But who is there to blame? We can discuss the visceral feelings of laying our eyes on our beloved beaches polluted with garbage but will we make a change?

The phenomenon of seeing our impact on the environment wash ashore could be a wake-up call the people of Southern California need. People can either hold themselves accountable and work towards change after seeing their sacred beaches covered in used Starbuck’s cups or, they can continue about their lives until the next extended period of rain washes our sins up onto the sand.

Extensive work is continuously done by volunteer groups such as Heal The Bay. Their efforts include weekly beach clean-ups, rescuing marine life, and raising awareness for saving the Los Angeles beaches.

Attending a beach clean up can be a bit disheartening though. Arrive with hope in your heart but feel overwhelmed after spending a mere 30 minutes on the beach. You’ll fill up a garbage bag just as quick as you’d hope your do-good heart had filled. What seems like a noble effort is proven futile after coving only a few square feet as you watch a continuous stream of trash wash ashore in the distance.

The answer is not at the site of the aftermath. The answer is in preventative measures. The answer is in the hands of the local Angelenos — literally, the trash in their hands.

Until the everyday person in the city realizes the impact of their lackadaisical views of trash disposal, we will not see a meaningful impact along our coast.
And the realization needs to be made now.

Though we’re not the main contributor, we’re not innocent in the formation of the Great Pacific Rim Garbage Patch either. If you haven’t heard of this atrocious creation that’s a byproduct of human’s lack of care for the environment, there is a Texas-sized island made of an accumulation of trash floating through the Pacific Ocean. Sounds like the beginning of a plot line for a post-apocalyptic David Fincher movie — except it’s our reality. Maybe it’ll act as our second home when the rest of our lands submerge into the rising sea levels.

As that trash floats around the ocean, animals consume bits of plastic from the heap, believing they’re food. If they don’t choke or have their insides sliced open, their stomach fills with nutritionless plastic that either leeches chemicals into their system or starved them — or both. If the plastic makes it to be excreted from their bodies, that waste hardens and sinks to the bottom of the ocean, wreaking havoc on the ecosystems there.

Ah, humanity. How they can destroy the natural world is almost poetic, in an Edgar Allen Poe sort of way that never ends happily.
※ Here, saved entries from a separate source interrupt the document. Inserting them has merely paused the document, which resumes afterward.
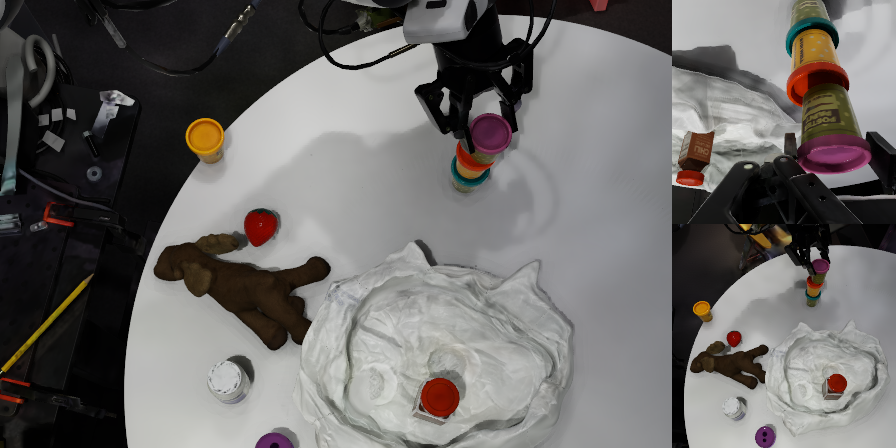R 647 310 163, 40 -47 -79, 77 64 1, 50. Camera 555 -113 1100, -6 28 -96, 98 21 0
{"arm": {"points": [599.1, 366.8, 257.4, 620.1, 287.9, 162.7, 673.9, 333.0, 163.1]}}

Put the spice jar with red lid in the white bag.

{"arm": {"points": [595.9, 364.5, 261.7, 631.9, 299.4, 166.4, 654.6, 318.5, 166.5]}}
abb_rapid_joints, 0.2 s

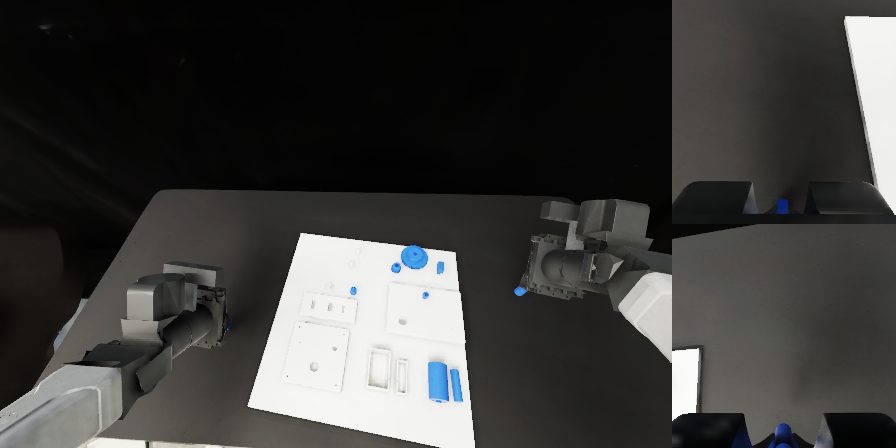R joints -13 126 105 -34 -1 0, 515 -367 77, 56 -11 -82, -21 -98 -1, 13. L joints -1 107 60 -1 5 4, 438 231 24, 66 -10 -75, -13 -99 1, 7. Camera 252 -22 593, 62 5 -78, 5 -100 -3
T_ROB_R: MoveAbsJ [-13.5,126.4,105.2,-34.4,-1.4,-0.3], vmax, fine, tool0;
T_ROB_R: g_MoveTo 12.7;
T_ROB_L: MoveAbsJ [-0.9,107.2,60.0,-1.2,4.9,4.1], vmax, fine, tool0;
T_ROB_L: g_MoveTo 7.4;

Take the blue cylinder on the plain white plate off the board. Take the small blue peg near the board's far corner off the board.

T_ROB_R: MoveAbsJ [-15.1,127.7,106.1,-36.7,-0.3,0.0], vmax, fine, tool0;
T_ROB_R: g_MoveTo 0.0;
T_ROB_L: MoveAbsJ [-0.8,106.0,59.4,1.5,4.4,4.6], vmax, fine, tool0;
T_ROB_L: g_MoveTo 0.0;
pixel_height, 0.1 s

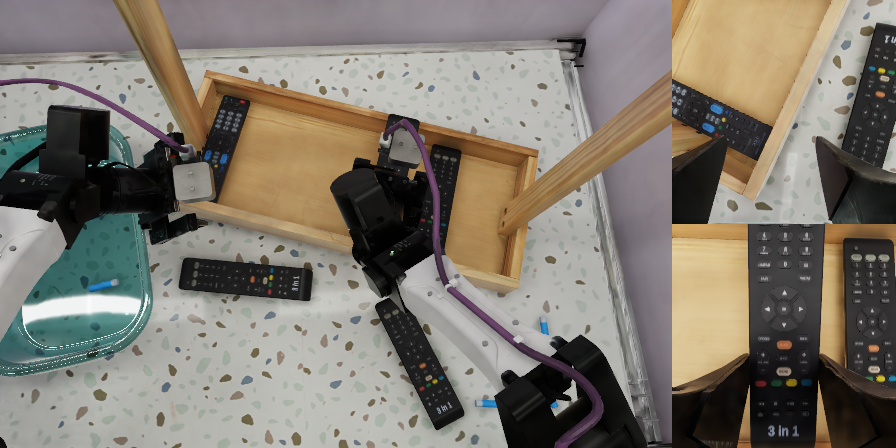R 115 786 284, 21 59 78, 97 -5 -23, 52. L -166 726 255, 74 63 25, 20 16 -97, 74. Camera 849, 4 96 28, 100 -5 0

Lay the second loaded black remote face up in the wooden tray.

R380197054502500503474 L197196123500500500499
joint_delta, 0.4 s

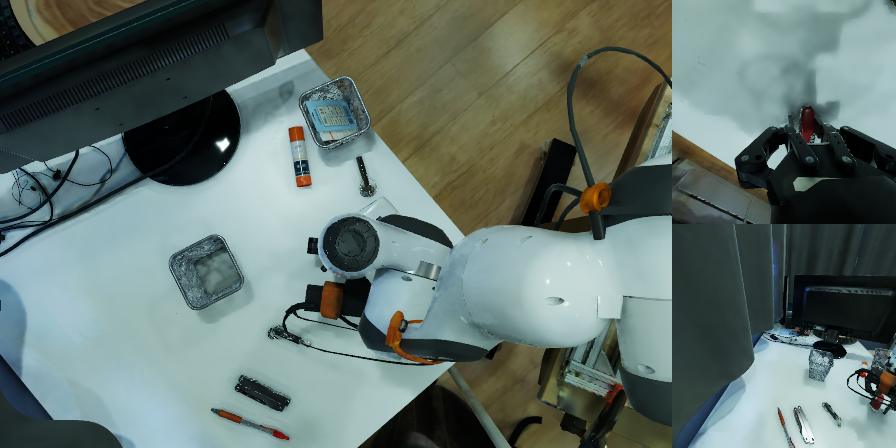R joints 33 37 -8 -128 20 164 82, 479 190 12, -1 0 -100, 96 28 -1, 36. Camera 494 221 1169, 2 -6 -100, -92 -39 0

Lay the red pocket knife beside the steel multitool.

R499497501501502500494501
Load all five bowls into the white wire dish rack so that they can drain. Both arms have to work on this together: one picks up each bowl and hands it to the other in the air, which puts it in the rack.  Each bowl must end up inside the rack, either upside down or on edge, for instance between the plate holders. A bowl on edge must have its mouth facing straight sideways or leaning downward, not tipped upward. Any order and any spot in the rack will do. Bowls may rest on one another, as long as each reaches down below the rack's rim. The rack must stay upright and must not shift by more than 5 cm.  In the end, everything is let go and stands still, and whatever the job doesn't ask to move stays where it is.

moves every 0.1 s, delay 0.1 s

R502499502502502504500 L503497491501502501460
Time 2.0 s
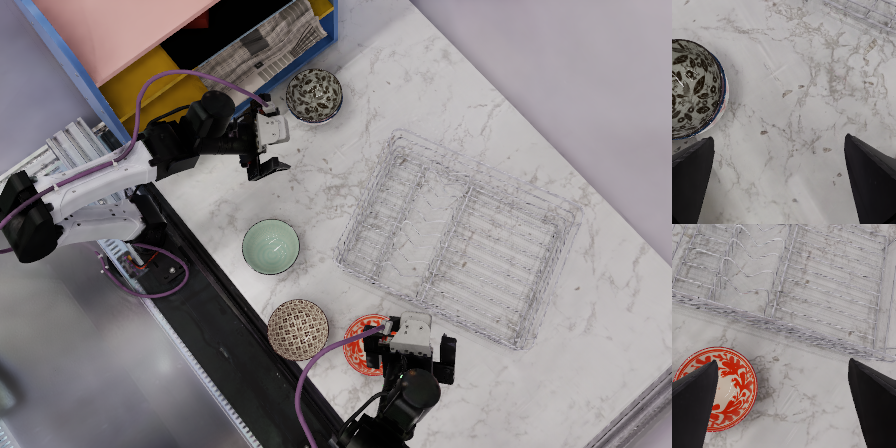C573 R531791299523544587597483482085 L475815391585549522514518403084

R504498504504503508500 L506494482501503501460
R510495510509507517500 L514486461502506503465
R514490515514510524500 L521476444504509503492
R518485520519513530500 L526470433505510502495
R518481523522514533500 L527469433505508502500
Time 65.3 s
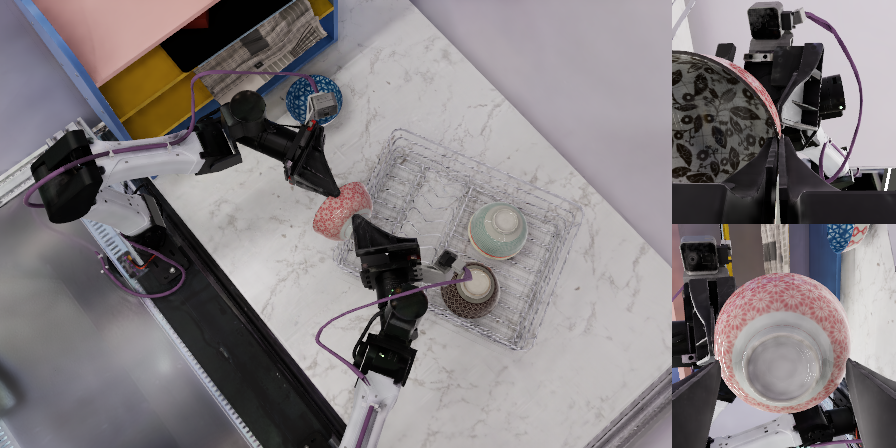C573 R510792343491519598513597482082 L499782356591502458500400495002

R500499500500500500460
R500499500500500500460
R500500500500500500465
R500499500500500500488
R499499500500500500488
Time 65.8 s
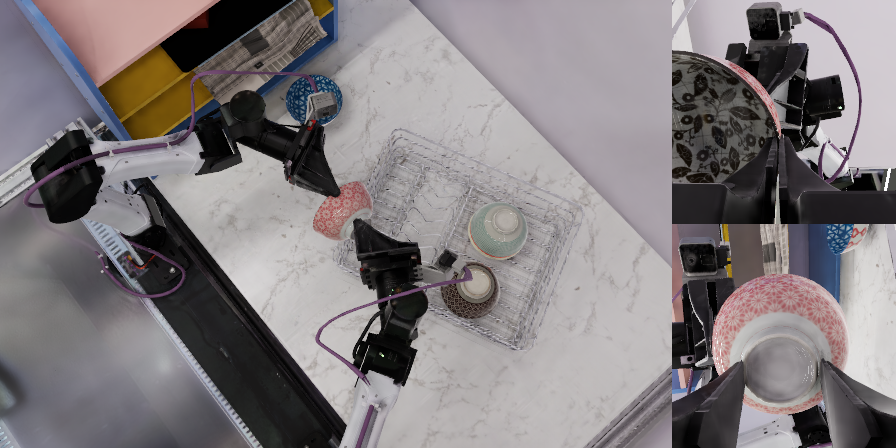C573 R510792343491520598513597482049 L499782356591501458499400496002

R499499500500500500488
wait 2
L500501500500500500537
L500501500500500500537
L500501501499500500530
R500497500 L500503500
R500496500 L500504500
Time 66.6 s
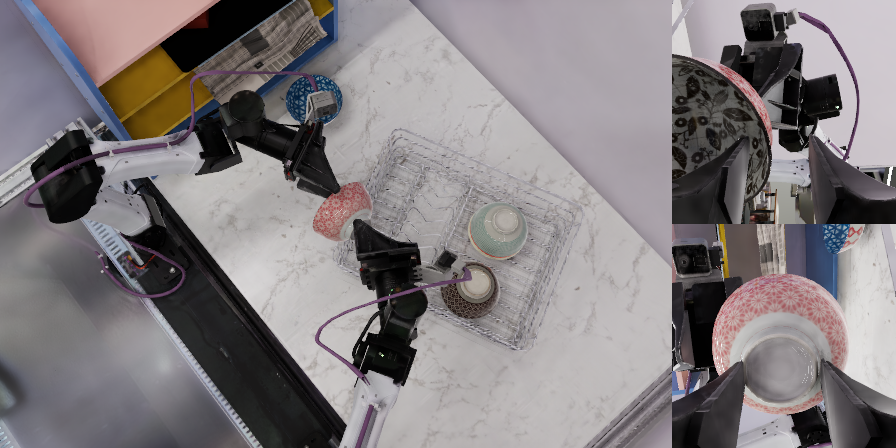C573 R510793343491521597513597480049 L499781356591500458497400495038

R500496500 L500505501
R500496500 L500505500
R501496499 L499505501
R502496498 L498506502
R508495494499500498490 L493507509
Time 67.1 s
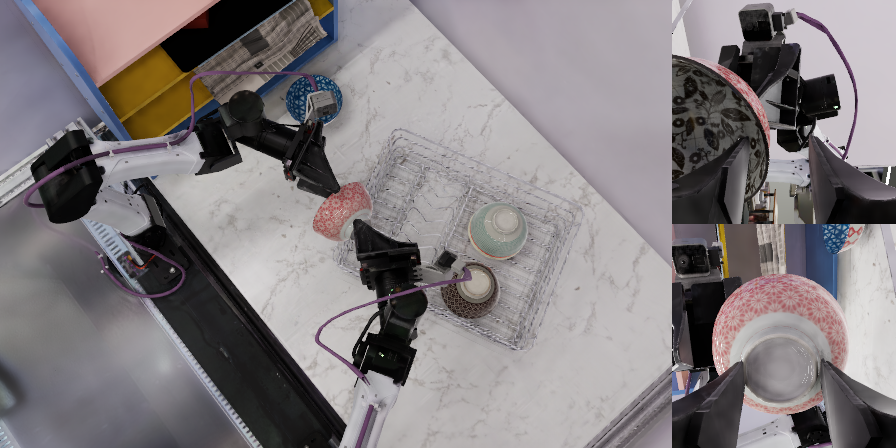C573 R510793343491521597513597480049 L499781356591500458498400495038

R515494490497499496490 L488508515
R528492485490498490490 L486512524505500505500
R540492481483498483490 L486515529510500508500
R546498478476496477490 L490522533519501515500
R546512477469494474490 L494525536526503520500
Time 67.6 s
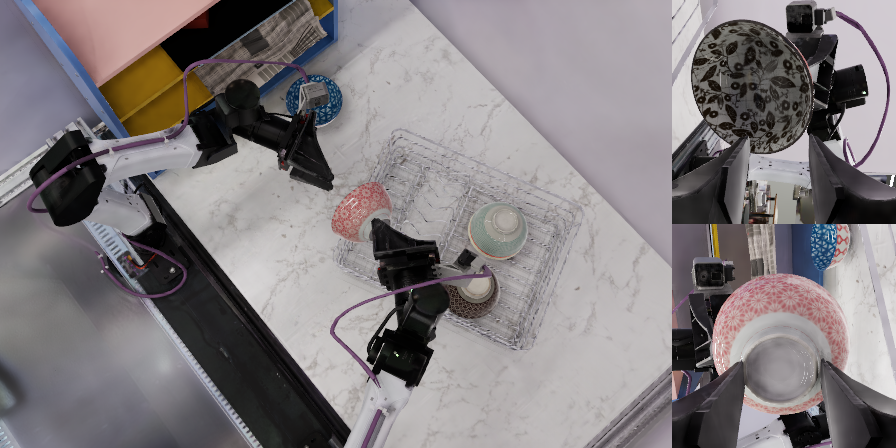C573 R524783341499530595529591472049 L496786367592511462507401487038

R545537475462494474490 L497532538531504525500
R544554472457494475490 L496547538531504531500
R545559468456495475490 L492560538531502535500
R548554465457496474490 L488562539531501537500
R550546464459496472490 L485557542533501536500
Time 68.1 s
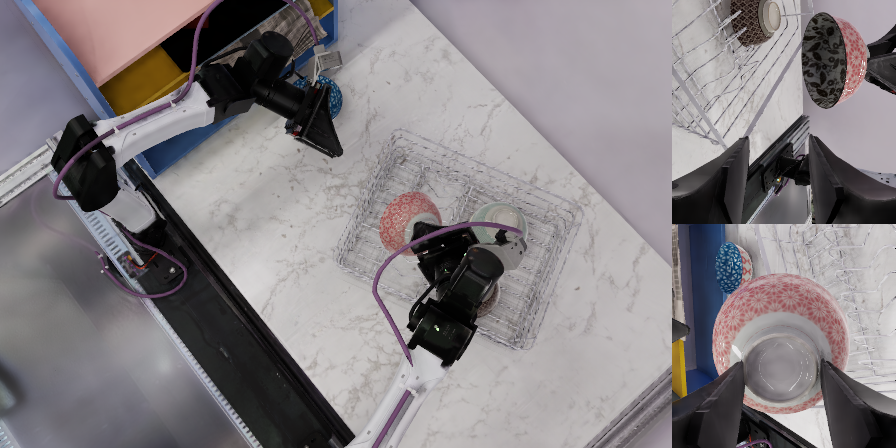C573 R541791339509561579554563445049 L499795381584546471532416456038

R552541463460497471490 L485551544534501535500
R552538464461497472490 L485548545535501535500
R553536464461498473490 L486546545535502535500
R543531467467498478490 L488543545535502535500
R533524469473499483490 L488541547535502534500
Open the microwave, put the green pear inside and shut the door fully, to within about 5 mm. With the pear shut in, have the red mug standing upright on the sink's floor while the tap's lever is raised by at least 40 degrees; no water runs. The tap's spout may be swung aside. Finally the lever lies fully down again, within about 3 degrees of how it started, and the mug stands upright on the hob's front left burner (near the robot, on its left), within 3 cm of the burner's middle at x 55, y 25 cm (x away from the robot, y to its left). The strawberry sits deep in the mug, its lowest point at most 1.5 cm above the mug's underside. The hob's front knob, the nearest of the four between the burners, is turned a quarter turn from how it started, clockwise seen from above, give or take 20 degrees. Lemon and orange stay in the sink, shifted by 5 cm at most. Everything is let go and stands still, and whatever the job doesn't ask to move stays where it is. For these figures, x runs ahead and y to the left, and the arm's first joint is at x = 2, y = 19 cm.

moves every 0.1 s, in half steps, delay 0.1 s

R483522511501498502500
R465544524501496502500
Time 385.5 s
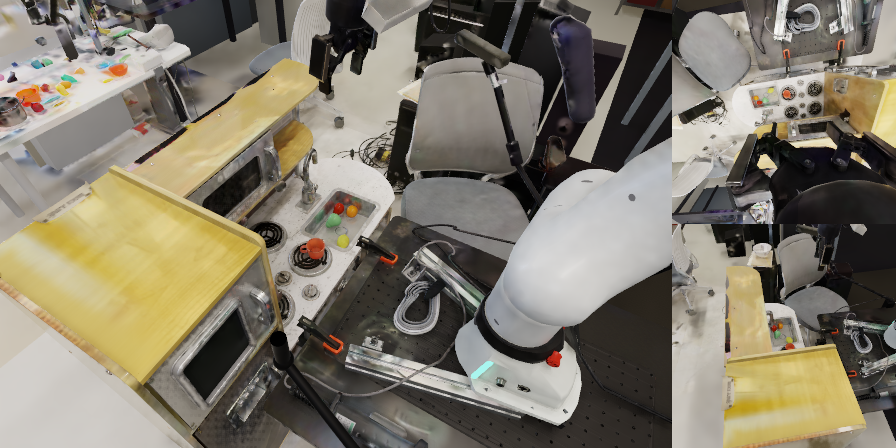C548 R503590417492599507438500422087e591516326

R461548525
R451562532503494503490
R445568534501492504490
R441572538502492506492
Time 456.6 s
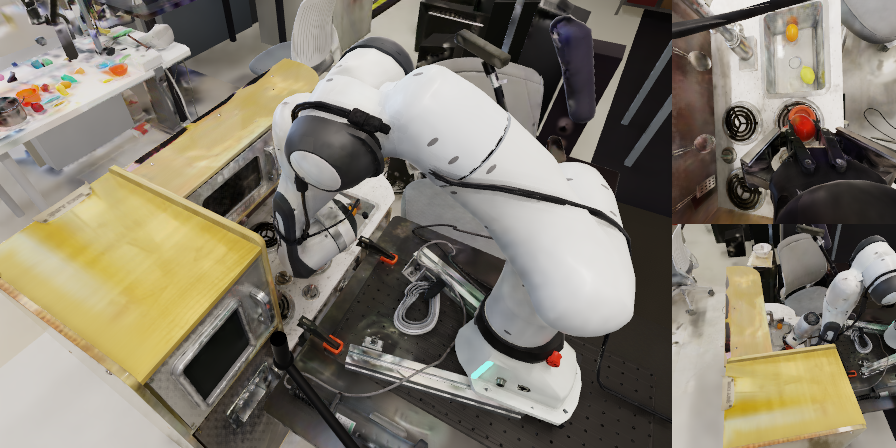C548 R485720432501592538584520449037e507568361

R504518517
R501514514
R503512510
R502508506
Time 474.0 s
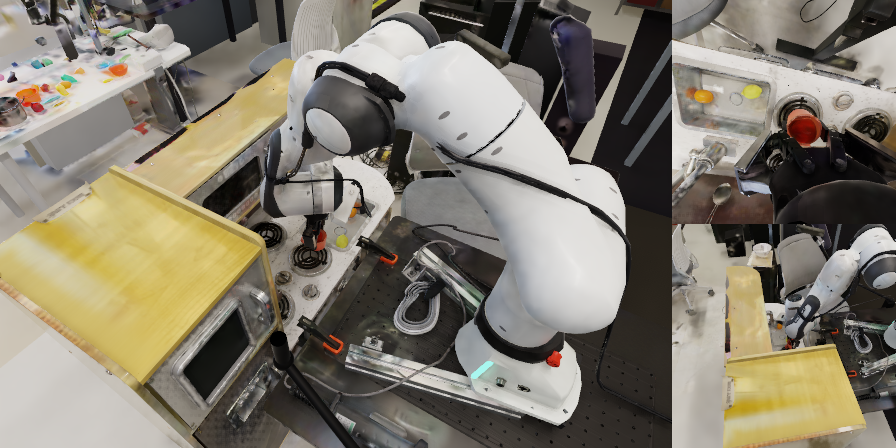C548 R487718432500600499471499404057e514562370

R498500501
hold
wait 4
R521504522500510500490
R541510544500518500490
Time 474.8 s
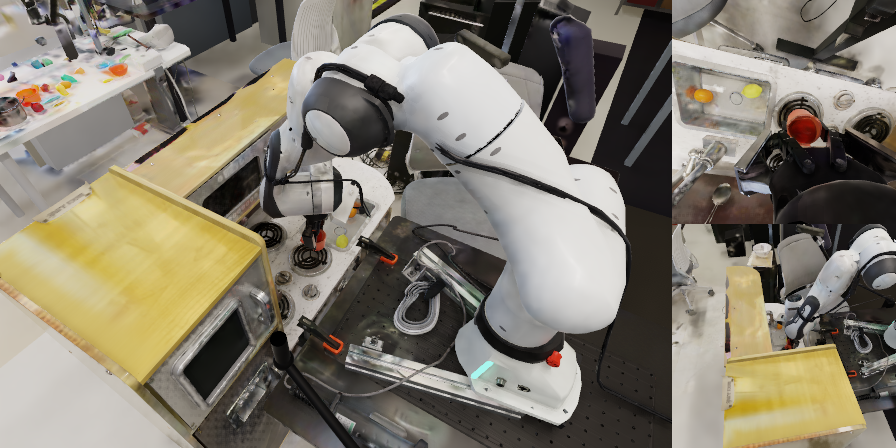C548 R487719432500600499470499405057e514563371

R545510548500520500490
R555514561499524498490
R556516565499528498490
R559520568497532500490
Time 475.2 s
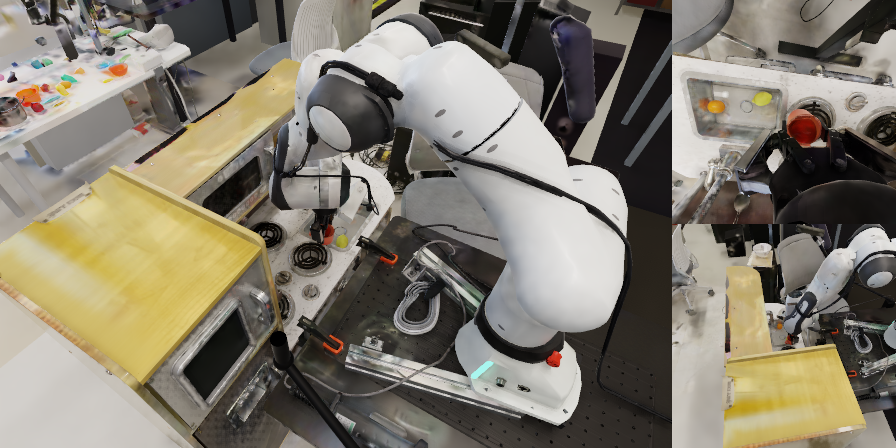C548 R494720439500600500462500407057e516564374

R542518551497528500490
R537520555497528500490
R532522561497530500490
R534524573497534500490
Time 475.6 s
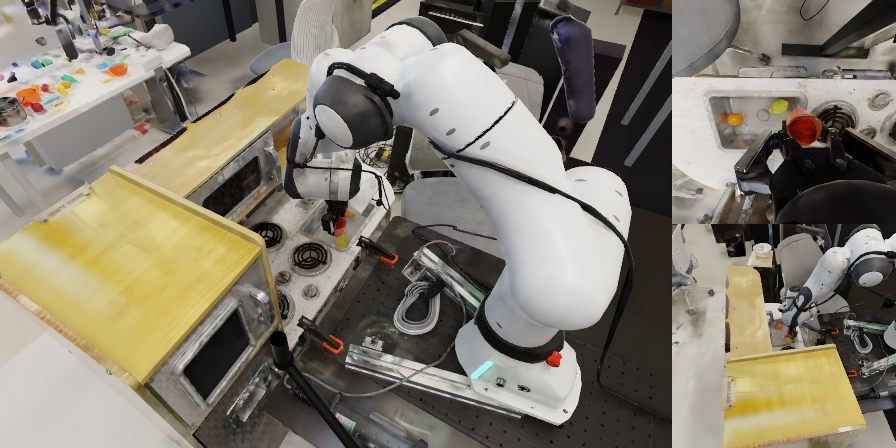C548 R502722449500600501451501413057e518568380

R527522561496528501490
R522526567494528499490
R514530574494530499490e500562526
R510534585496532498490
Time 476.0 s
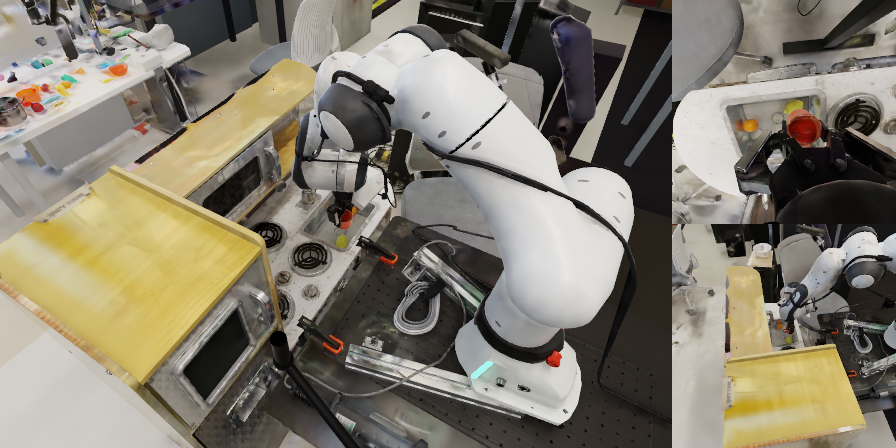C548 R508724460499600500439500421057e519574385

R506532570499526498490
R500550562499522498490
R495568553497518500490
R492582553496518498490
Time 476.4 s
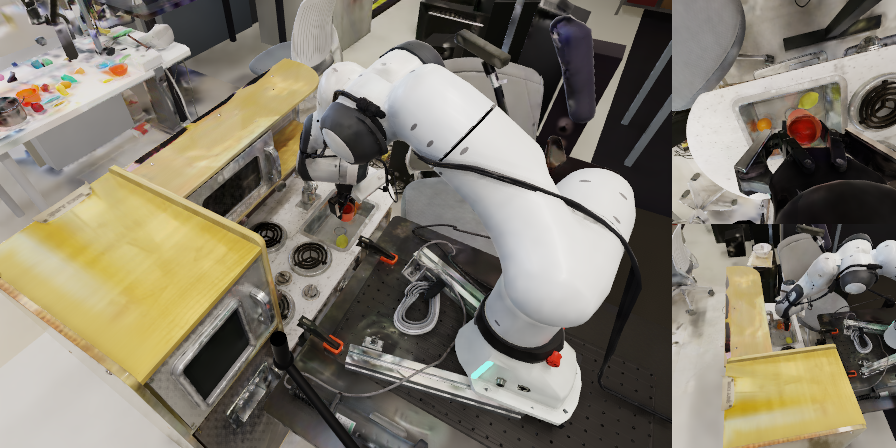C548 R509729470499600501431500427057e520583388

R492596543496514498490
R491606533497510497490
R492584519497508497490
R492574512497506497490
“Because normal human activity is worse for nature than the greatest nuclear accident in history.” – Martin Cruz Smith

The adverse impacts on the environment are seen to fruition through our daily habits — because it’s not just our actions, it’s humankind’s cumulative behaviors. One person can’t change the world, and I’m here to say — that’s true. Our efforts need to improve as a group. A shift in the way we grocery shop, the way we dispose of materials, how we think about pollution — the paradigm of thinking needs to be radically shifted to create a real impact.

Let’s hope the local news and shocking Twitter photos of Seal Beach are enough to get people talking. If not, we’ll have to wait until the next downpour washes our city’s waste into our waterways. Which, in Los Angeles, could take as long as the construction of the LA Rams stadium.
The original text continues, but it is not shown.